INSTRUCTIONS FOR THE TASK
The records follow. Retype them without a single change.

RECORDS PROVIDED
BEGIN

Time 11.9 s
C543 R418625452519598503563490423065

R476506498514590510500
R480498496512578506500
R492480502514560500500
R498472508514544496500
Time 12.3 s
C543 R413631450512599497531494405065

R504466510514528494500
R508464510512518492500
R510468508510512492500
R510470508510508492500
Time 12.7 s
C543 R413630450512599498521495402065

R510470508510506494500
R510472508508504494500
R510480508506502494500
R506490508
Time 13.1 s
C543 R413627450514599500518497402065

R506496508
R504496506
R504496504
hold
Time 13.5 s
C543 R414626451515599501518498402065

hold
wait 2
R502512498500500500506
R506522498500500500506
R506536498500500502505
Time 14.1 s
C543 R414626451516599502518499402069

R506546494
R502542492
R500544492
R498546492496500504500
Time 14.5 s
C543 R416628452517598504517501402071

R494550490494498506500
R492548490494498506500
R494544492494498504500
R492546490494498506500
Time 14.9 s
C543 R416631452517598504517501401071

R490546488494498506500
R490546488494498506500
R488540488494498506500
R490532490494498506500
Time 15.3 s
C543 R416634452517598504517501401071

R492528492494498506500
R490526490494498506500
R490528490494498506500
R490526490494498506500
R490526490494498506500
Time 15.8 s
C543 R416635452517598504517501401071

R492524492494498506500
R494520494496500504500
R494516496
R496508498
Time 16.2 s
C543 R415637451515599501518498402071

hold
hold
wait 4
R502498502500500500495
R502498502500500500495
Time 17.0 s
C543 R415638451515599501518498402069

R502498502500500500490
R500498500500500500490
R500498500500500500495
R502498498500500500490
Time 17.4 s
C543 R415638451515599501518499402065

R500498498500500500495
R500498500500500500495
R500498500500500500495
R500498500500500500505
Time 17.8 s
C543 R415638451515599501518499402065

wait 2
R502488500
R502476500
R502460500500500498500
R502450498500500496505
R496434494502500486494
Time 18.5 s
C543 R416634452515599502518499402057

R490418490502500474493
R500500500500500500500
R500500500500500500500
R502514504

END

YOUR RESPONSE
Time 11.9 s
C543 R418625452519598503563490423065

R476506498514590510500
R480498496512578506500
R492480502514560500500
R498472508514544496500
Time 12.3 s
C543 R413631450512599497531494405065

R504466510514528494500
R508464510512518492500
R510468508510512492500
R510470508510508492500
Time 12.7 s
C543 R413630450512599498521495402065

R510470508510506494500
R510472508508504494500
R510480508506502494500
R506490508
Time 13.1 s
C543 R413627450514599500518497402065

R506496508
R504496506
R504496504
hold
Time 13.5 s
C543 R414626451515599501518498402065

hold
wait 2
R502512498500500500506
R506522498500500500506
R506536498500500502505
Time 14.1 s
C543 R414626451516599502518499402069

R506546494
R502542492
R500544492
R498546492496500504500
Time 14.5 s
C543 R416628452517598504517501402071

R494550490494498506500
R492548490494498506500
R494544492494498504500
R492546490494498506500
Time 14.9 s
C543 R416631452517598504517501401071

R490546488494498506500
R490546488494498506500
R488540488494498506500
R490532490494498506500
Time 15.3 s
C543 R416634452517598504517501401071

R492528492494498506500
R490526490494498506500
R490528490494498506500
R490526490494498506500
R490526490494498506500
Time 15.8 s
C543 R416635452517598504517501401071

R492524492494498506500
R494520494496500504500
R494516496
R496508498
Time 16.2 s
C543 R415637451515599501518498402071

hold
hold
wait 4
R502498502500500500495
R502498502500500500495
Time 17.0 s
C543 R415638451515599501518498402069

R502498502500500500490
R500498500500500500490
R500498500500500500495
R502498498500500500490
Time 17.4 s
C543 R415638451515599501518499402065

R500498498500500500495
R500498500500500500495
R500498500500500500495
R500498500500500500505
Time 17.8 s
C543 R415638451515599501518499402065

wait 2
R502488500
R502476500
R502460500500500498500
R502450498500500496505
R496434494502500486494
Time 18.5 s
C543 R416634452515599502518499402057

R490418490502500474493
R500500500500500500500
R500500500500500500500
R502514504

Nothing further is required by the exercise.